Zea mays (Zm-B73-REFERENCE-NAM-5.0)

Zea mays Assembly and Gene Annotation

About Zea mays

Maize or Zea mays had the highest world-wide production of all grain crops in 2019. Although a food staple in many regions of the world, most is used for animal feed and ethanol fuel. Maize was domesticated from wild teosinte in Central America and its cultivation spread throughout the Americas by Pre-Columbian civilisations. In addition to its economic value, maize is an important model organism for studies in plant genetics, physiology, and development. It has a large genome of about 2.4 gigabases with a haploid chromosome number of 10 (2n=2x=20) [2-4]. Maize is distinguished from other grasses in that its genome arose from an ancient tetraploidy event unique to its lineage. This sequence corresponds to inbred line B73.

Assembly

The B73 genome was sequenced to high depth using PacBio long-read technology together with 25 founder inbred lines strategically selected to represent the breadth of maize diversity including lines from temperate, tropical, sweet corn, and popcorn germplasm. All lines were assembled into contigs using a hybrid approach, corrected with long-read and Illumina short-read data, scaffolded using Bionano optical maps and ordered into pseudomolecules using linkage data from the NAM recombinant inbred lines and maize pan-genome anchor markers. The 26 lines were also annotated with a common pipeline.

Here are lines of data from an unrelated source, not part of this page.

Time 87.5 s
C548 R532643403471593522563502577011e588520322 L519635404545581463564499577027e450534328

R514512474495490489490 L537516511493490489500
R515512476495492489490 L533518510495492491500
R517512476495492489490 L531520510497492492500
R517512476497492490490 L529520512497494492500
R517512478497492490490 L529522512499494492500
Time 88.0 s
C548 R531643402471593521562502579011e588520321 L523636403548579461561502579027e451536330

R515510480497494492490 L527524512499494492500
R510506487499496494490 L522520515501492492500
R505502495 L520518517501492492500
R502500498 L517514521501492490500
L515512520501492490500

The current assembly is named Zm-B73-REFERENCE-NAM-5.0 and was aligned to the previous B73_RefGen_v4 version with software ATAC/A2Amapper [5], obtaining 96.76% mapped positions. Those mappings can be used to translate coordinates across with the Assembly Converter.

Annotation

The gene annotations were produced with the CSHL gene pipeline developed under the NAM project. In summary, it is an automated, evidence-based method combining third-party software including Mikado, BRAKER and PASA. Gene models were filtered by conservation and Maker Annotation Edit Distance (AED) score, and then classified into protein_coding and misc_non-coding sets.

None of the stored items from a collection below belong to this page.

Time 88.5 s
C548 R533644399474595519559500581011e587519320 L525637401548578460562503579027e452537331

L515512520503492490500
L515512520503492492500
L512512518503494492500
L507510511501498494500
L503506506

Gene models from version B73_RefGen_v4 have been mapped to the current Zm-B73-REFERENCE-NAM-5.0 and can be retrieved with the ID History Converter

Evidence-based predictions were directly inferred from assembled transcripts, which were generated using five different genome-guided transcript assembly programs and processed using Mikado to pick the optimal set of transcripts for each locus. To generate assembled transcripts, quality inspected RNA-seq reads were mapped to the genome. In order to pick the final transcripts, Mikado uses assembled transcripts combined with high-confidence splice junctions with the mapped reads as input, predicted ORFs for the assembled transcripts generated and homology results of transcripts to SwissProt (Viridiplantae) sequences.

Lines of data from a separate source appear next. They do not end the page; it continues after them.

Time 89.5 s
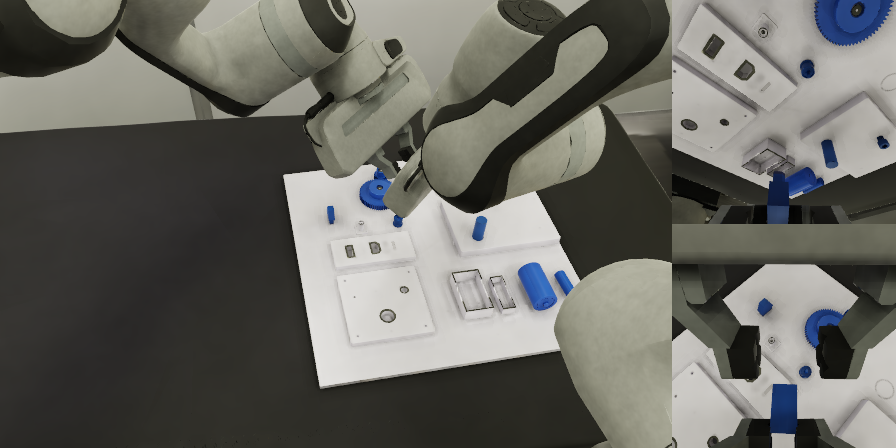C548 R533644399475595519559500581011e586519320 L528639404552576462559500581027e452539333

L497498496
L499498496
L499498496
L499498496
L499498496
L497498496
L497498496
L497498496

Ab initio predictions were performed using BRAKER with both evidence-based predicted proteins and mapped RNA-seq reads as input.

A working set (WS) of models was generated to capture the complete gene space by combining evidence based and non-overlapping BRAKER gene models using BEDtools. Additional structural improvements on the WS models were completed using the software PASA. Transposable element related genes were filtered from the evidence and non-overlapping BRAKER sets using the TEsorter tool, which uses the REXdb database of TEs.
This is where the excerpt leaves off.